We should clearly note that in our model, the index fund has no turnover each year, and does not realize any capital gains or losses. This is not what happens at a real index fund, where a low level (in comparison with actively managed funds) of turnover (21% on average) is caused each year by investors’ liquidity needs (that is, to facilitate investors buying and selling shares in the fund) and by changes in the companies that make up the index the fund tracks. In our model, we have assumed no changes in the index (which would only affect the index fund, but happens irregularly, depending on the index), and no investor liquidity needs (which would affect all funds). In other words, we don’t think the lack of capital gains in our index fund is significant, because we have not included turnover caused by investor liquidity needs in the actively managed funds either.
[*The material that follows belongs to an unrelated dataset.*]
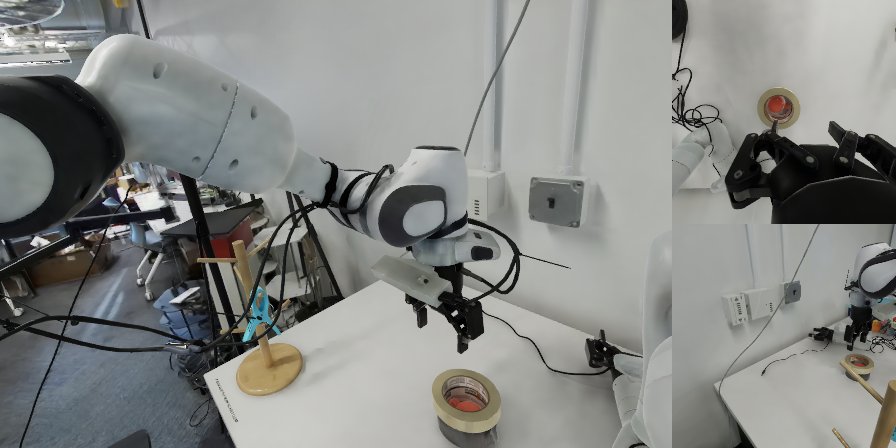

At the investor level, we calculate the effective annual return net of any sales loads charged and any capital gains taxes paid. We also calculate an ending portfolio value after five years (based on an initial investment of $100,000), and a compound annual rate of return (that is, a geometric return) over this period.

The Results

After much experimentation, we found that fund trading rules based on share prices (e.g., buy the three stocks that have the highest prices) produced higher returns (for investors) than trading rules based on share returns (e.g., buy the three stocks that had the highest returns last year). Price based trading rules enabled funds to hold onto a greater percentage of previous winners, whereas return based rules sometimes forced winners to be sold too soon.
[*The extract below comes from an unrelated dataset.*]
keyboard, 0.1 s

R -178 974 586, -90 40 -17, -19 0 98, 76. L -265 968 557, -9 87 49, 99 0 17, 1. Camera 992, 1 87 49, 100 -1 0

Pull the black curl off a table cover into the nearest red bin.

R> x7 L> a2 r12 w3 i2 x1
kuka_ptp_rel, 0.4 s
We also found that, for the value fund, a trading rule that held five shares (that is, that allocated 20 percent of the fund’s the portfolio to the five shares with the lowest end of the year price) produced higher returns (for investors) than trading rules that held fewer shares, because it limited capital gains realizations. In contrast, we found that holding only three shares produced the highest (investor) returns at the momentum fund, as the potential for excessive trading was offset (via the price rule) by holding on to winners for longer periods of time.
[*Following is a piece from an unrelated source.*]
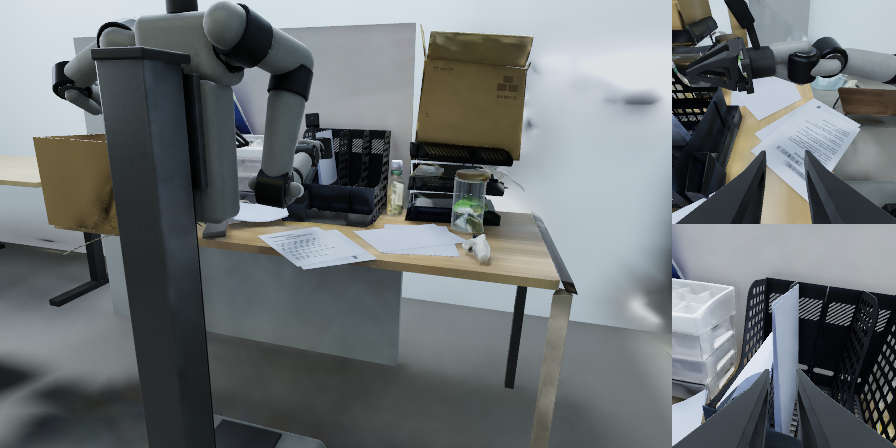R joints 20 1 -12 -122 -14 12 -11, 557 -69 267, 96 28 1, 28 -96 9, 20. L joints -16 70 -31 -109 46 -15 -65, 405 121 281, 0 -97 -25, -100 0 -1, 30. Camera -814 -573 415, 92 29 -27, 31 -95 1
Let’s now move on to the specific results from our model, given the trading rules we used. We should also note that the results reported below assume our active investors were using no-load funds. If load funds were used by active investors, the advantages of index investing only increase.

We’ll start with some benchmark comparisons to real world data. In our model (where the funds trade only once per year), our value fund had an average annual turnover ratio (value of shares bought and sold as a percentage of the fund’s total value) of 54%, while our momentum fund had an average turnover of 56%. In comparison, the previously mentioned sample of large cap U.S. equity funds over the 1998 –2002 period saw average annual turnover of 74% at value funds, and 98% at growth/momentum funds. This means that, if anything, our analysis underestimates the trading costs incurred by our respective actively managed funds, and overstates the returns they produce.

Now let’s look at the compound annual after-tax returns that were realized by our four investors over five years. The table below shows the average return (over 5,000 model simulations), the median return (i.e., half the returns are above the median, and half the returns are below it), the standard deviation of the average return, and the ratio of the average return to the standard deviation of returns (i.e., the amount of return per unit of risk taken on).

Investor
Average After-Tax Return
Median Return
Standard Deviation
Average/Standard Deviation
Index Investor 11.35% 11.38% 6.08% 1.87%
Momentum 9.73% 9.49% 7.13% 1.36%
Value 5.09% 5.19% 5.28% .96%
Performance Chaser 6.90% 6.76% 6.57% 1.05%

As you can see in this table, index investing proved to be the superior strategy, on both an absolute return (Average Return) and a risk-adjusted return (Avg/Sted. Dev) basis. Somewhat surprisingly, the second best approach turned out to be momentum, rather than value. Before doing this analysis, we would have guessed value. While this result may reflect the combination of the historical period from which our share price data was drawn (1992-2002 includes the internet boom, the golden age for momentum investing) and the momentum trading rule we used, it still surprised us, and led us to ask three further questions.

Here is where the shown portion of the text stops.